Preloading deeply nested datasets for object update

I have a data model that is deeply nested (3 - 5 levels deep).

Using ecto, I have the schema setup so that the associations are established amongst each of the relevant entities.

I have a query where I want to update this object. Normally I’d load the object, push it through a changeset, and then send the update. In this case, because the parent is so nested, I’d prefer the parent query to be ignorant of the nested tables within the children.

Is there a way to tell preloaded objects to preload all of their fields? The only examples I can find are where the parent explicitly declares all child preload items - instead, I’d prefer the children to know how to load themselves, and report that back to the parent. Is this a possibility?

Sample:


program_changeset =
      Program
      |> Repo.get(program_id)
      |> preload_all_program()
      |> IO.inspect(label: "Program Fetched")
      |> Program.changeset(attrs)

defp preload_all_program(p) do
    keys = [:events, :fields, :phases, :probes, :prompts, :target_groups]
    Enum.reduce(keys, p, fn k, acc -> acc |> Repo.preload(k) end)
  end

I believe the above is a shallow load for each of the items. Is there an idiomatic way to load this all deep?

defmodule MyProject.Repo do

  def preload_all(%_{} = structure) do
    to_preload = for {key, %Ecto.Association.NotLoaded{}} <- structure, do: key
    preload(structure, to_preload)
  end

end

You can use the preload query binding to create a preloaded query that you then use with Repo.one.

nested_assocs = # your nested structure
Repo.one(from p in Program, where: p.id == ^program_id, preload: ^nested_assocs)

The nested structure is a keyword list where you can specify all the levels of nesting you require. e.g. [events: [child_1: [:sub_child2]], phases: [:other_nesting]] if your event has a nested child_1, which itself has a nested sub_child2, etc.

From the documentation:

# Returns all posts, their associated comments, and the associated
# likes for those comments.
from(p in Post,
  preload: [comments: :likes],
  select: p
)

Anyway, if you’re having belongs_to and has_many in single query, you won’t be able to load every level, since it is clearly a loop.

For example with

schema "posts" do
  belongs_to User
end

# And
schema "users" do
  has_many Posts
end

You won’t be able to load in the complete depth automatically, since users will load posts and post will load it’s user and so and so on.

That’s why you need to define fields in the code, and that’s why there is no way to automatically preload everything no matter how deep it is.

The real question is, why do you need to preload everything? From your explanation, it is not clear why do you need to preload everything to just perform an update

1 Like

That sounds like the XY problem, can you tell us what is your desired result? What you describe might not be the way to achieve it.

1 Like

Nitpick: Repo.preload accepts a list, which does the same thing as this Enum.reduce (plus concurrent loading in some cases).


Back to your question: where are the deeply-nested attrs to go into this mega-Changeset coming from?

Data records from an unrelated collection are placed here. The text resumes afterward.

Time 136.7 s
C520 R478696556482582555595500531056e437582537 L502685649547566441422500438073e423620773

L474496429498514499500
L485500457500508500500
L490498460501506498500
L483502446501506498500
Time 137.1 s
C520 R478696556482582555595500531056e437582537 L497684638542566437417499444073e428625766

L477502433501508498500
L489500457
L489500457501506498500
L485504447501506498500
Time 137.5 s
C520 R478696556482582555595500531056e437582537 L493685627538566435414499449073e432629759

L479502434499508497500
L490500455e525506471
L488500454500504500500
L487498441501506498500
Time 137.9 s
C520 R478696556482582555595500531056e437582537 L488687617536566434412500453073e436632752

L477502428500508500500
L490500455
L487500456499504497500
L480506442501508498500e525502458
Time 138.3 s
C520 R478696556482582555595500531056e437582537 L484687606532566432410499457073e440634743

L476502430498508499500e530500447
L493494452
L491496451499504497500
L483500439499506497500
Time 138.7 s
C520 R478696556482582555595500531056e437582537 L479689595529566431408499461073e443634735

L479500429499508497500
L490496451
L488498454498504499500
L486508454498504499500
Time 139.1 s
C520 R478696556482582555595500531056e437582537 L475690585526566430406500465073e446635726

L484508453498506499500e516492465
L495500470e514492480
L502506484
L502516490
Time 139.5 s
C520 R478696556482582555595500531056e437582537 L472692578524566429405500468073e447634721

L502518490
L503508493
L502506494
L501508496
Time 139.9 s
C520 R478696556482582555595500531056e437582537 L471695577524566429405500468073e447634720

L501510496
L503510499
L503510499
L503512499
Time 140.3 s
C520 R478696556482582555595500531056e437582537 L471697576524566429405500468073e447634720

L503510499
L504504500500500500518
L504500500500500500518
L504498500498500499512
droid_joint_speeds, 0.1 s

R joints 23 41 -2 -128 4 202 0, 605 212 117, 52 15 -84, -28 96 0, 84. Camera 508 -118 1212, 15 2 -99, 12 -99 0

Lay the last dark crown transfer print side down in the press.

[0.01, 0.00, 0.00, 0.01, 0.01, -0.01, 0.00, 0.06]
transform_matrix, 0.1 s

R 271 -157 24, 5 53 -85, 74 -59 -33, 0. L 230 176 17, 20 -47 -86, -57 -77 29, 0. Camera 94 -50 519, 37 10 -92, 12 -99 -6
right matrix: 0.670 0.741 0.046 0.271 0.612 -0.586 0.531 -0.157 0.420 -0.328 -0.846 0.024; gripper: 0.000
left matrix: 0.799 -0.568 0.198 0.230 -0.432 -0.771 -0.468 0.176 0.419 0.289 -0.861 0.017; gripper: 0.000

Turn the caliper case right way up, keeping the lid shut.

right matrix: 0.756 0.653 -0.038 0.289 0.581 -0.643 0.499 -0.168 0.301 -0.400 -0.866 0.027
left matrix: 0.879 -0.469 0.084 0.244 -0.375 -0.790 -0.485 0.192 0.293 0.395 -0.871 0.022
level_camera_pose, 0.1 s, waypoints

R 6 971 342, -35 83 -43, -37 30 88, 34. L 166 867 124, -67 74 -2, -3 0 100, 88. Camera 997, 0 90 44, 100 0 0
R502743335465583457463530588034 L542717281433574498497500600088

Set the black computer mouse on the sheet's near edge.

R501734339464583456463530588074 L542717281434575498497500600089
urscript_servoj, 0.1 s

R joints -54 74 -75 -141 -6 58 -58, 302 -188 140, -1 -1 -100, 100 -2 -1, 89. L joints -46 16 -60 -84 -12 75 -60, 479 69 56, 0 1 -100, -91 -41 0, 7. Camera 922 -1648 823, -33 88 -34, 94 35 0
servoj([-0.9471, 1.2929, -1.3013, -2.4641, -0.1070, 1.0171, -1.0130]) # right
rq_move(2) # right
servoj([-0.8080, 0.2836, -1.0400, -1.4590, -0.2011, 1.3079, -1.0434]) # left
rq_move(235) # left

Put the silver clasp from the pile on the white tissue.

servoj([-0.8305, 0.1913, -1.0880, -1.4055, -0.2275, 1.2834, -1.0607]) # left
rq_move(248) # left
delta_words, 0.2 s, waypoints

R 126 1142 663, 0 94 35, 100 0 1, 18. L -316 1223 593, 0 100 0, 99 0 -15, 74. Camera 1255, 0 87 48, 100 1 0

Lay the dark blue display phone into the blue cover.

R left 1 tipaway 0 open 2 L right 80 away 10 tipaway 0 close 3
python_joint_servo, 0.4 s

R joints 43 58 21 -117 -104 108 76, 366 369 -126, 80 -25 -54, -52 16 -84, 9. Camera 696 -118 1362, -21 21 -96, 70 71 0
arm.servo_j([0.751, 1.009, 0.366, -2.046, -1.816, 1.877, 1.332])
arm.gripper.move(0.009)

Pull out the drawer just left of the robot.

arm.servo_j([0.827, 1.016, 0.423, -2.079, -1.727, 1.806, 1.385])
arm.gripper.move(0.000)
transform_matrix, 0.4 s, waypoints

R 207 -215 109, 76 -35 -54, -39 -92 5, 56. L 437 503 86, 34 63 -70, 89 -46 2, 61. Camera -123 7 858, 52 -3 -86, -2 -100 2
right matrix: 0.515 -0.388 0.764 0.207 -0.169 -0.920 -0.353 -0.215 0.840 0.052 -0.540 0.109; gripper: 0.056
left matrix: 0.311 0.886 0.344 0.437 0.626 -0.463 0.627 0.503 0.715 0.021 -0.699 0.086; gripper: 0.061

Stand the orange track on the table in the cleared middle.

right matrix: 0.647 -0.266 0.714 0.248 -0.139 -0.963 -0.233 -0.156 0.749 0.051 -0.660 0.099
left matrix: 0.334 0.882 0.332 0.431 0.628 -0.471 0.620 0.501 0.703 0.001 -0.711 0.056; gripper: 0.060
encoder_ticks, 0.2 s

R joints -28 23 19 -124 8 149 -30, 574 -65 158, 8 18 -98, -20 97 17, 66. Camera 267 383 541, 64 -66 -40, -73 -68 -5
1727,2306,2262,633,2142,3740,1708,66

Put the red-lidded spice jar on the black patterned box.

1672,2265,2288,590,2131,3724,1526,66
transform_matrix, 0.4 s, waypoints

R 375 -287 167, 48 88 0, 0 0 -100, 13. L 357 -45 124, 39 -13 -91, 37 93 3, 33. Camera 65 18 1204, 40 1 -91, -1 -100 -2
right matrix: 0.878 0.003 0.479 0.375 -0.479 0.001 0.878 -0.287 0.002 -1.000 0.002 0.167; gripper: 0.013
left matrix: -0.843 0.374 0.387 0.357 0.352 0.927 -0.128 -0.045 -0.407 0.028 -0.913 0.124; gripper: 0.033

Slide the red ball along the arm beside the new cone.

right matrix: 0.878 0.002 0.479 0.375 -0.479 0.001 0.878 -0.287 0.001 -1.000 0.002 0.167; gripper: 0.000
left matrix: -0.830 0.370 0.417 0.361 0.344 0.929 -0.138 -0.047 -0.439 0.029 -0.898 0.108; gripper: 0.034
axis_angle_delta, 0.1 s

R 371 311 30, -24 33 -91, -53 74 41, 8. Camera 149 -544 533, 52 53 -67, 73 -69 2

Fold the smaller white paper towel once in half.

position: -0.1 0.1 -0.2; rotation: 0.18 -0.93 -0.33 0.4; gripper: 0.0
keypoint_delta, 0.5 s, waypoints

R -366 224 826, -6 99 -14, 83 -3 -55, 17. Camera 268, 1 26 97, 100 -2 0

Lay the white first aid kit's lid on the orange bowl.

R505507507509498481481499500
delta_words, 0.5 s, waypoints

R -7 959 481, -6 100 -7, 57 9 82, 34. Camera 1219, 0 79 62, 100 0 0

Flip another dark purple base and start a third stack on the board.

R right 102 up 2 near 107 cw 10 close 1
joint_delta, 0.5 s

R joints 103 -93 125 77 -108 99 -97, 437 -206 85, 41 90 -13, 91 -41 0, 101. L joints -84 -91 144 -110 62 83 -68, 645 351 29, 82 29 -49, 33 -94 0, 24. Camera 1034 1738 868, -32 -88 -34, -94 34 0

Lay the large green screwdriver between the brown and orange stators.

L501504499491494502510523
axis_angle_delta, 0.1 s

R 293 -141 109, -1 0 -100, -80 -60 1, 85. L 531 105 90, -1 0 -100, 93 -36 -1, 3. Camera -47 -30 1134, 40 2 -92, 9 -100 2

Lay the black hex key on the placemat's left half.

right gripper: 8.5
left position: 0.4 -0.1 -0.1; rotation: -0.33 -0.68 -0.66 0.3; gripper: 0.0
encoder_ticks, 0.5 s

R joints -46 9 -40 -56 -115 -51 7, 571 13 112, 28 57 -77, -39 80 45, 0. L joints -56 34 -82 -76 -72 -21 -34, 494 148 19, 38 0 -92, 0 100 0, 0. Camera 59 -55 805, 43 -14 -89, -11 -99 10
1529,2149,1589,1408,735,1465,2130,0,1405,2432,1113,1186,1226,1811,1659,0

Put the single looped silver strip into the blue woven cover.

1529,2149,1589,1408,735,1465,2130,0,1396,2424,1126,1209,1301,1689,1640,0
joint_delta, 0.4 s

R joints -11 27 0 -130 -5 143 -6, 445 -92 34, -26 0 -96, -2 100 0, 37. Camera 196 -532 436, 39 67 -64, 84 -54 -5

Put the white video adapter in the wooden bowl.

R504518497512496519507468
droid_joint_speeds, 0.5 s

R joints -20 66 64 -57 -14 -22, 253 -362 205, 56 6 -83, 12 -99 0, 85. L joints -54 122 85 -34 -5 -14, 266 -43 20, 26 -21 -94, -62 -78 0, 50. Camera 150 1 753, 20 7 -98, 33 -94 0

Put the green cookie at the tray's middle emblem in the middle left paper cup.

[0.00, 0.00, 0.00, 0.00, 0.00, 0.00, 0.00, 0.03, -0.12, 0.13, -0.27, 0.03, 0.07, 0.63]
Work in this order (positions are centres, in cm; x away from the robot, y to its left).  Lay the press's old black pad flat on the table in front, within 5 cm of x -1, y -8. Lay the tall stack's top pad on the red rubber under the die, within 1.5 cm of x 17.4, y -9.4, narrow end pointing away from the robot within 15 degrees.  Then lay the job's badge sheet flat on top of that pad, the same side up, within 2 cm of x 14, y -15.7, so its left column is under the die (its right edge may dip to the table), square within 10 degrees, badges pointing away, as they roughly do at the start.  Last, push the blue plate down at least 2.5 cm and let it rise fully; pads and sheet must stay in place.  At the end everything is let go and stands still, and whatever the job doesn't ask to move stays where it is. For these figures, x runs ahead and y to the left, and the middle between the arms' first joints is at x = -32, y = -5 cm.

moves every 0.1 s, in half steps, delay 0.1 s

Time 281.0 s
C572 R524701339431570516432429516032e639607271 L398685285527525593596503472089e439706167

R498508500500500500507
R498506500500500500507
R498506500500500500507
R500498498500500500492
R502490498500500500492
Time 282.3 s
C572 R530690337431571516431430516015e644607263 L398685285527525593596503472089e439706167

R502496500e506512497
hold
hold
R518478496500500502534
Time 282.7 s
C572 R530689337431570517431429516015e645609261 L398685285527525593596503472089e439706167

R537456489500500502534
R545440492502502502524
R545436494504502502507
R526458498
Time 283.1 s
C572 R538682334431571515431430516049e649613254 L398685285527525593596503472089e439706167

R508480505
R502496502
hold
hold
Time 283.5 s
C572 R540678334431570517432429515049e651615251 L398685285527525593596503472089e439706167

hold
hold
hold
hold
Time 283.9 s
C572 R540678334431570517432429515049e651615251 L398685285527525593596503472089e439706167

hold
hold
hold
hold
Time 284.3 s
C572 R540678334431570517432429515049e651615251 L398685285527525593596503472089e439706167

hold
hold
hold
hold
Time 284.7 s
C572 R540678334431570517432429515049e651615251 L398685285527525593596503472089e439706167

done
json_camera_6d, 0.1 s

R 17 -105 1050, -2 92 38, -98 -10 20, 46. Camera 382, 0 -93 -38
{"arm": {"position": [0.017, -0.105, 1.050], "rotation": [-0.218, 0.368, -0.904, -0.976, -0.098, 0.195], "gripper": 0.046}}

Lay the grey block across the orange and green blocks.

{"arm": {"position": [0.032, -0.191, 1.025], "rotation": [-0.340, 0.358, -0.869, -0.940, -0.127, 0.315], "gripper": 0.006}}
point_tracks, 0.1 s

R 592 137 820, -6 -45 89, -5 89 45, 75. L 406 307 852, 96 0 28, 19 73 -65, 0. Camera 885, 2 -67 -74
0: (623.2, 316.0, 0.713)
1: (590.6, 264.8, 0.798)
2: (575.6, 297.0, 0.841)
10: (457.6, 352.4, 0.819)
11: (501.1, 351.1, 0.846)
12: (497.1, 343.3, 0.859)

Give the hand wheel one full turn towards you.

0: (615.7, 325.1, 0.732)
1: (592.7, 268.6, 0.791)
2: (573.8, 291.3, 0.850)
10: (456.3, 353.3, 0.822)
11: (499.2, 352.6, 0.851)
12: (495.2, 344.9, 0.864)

I think this development of a nested key structure is probably the route I should take.

Context for my use case is that I am implementing a graphql API. There is a graphql mutation which is passing deeply nested form state. I need to load the pieces of the mutation that are in the update, so that I can run the object through a changeset and save.

People do that with Enum.reduce just fine, yeah, so feel free to go for it. Though I have to specify that this also includes child associations as well.

I’m trying to implement like this:

 def build_keys() do
    [
      :prompts,
      :events,
      target_groups: TargetGroup.build_keys(),
      phases: Phase.build_keys(),
      probes: Probe.build_keys(),
    ]
  end

Each of the build_keys functions returns a single key like so: :key

I’m getting an error:

`preloaded_keys` is not a valid preload expression. 
preload expects an atom, a list of atoms or a keyword list with more preloads as values.

What am I doing wrong? How do I differentiate a level which is one deep versus many deep?

Is that the full error message?

If it also says Use ^ on the outermost preload to interpolate a value then you should interpolate the preloaded_keys variable, like Repo.one(..., preload: ^preloaded_keys)

Please share the code and full error message, that will help to debug.

Otherwise try the other suggestions to reduce, but I’m in favour of the preload query expression because ecto should only use the connection pool once, instead of getting a new connection for every Repo.preload command.

The ^ fixed it - thanks!

1 Like